Open krejciadam opened 1 year ago

krejciadam commented 1 year ago

Hi! I was wondering about fine-tuning the model for perturbation prediction on larger datasets containing multiple batches. Different batches can be e.g. different cell lines. Each perturbation can exist in multiple batches, so for the training, we need to ensure that control and perturbed cells are only paired within the same batch. Is there a way to achieve this?

From GEARS

https://github.com/snap-stanford/GEARS/blob/master/gears/pertdata.py

it seems to me that this is not implemented, but I might be wrong.

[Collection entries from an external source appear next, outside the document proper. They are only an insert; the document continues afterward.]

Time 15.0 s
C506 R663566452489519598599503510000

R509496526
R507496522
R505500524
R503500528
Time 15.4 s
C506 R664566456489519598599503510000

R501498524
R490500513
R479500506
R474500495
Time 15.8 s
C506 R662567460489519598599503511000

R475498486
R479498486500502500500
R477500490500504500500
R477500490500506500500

In case I'm not wrong, I can think of an emergency solution where I'd split my dataset by batch (or maybe even more, split it to many sub-batches) and then manually train it always for one epoch on each of these splits. This feels a little desperate though. Do you perhaps have any suggestions for a better solution? Thank you!

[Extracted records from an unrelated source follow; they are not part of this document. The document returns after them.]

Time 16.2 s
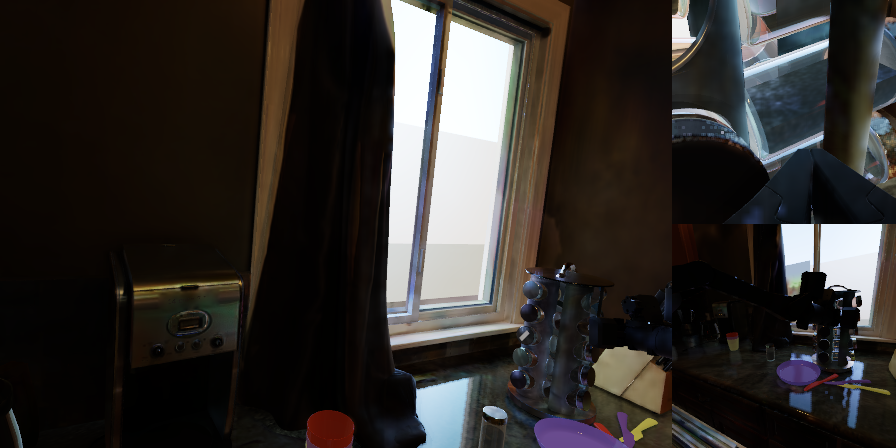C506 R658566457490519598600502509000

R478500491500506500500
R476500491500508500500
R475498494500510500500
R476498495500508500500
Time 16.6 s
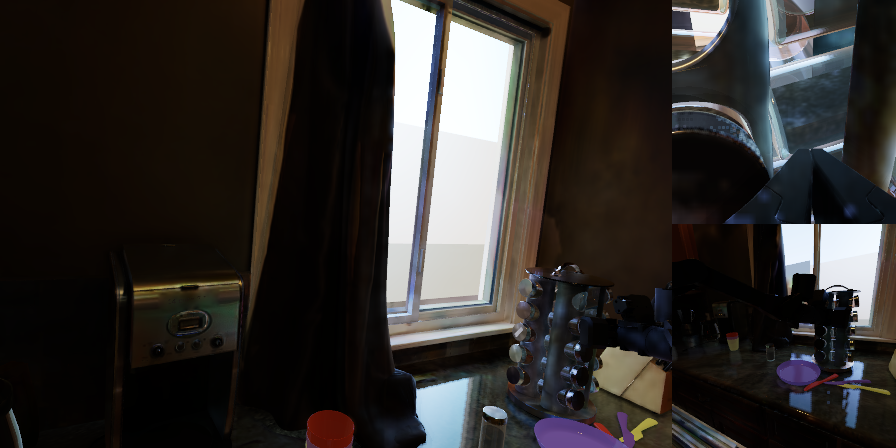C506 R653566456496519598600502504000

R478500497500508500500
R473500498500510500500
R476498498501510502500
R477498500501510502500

subercui commented 1 year ago

Hi @krejciadam , thank you, and that sounds like an interesting new application!

I think you are right about pairing the cells within batches/cell lines. Currently, I don't think there is an implementation for that yet. Your plan sounds doable. On the other hand, I would suggest another strategy that may be easier to implement:

  1. separating the data first into separate datafiles per batch. 2. Preprocessing them separately using the current pertdata class. The current processing implementation will eventually put them in pytorch geometric DataLoaders 3. Have a wrapper loader to randomly pick data from each DataLoader. This is the step different from your initial strategy: I don't think you need to separate cell lines into different training epochs? You can train them mixed together, but it should be fine to separate them if you have other considerations.

I hope these could help your implementation.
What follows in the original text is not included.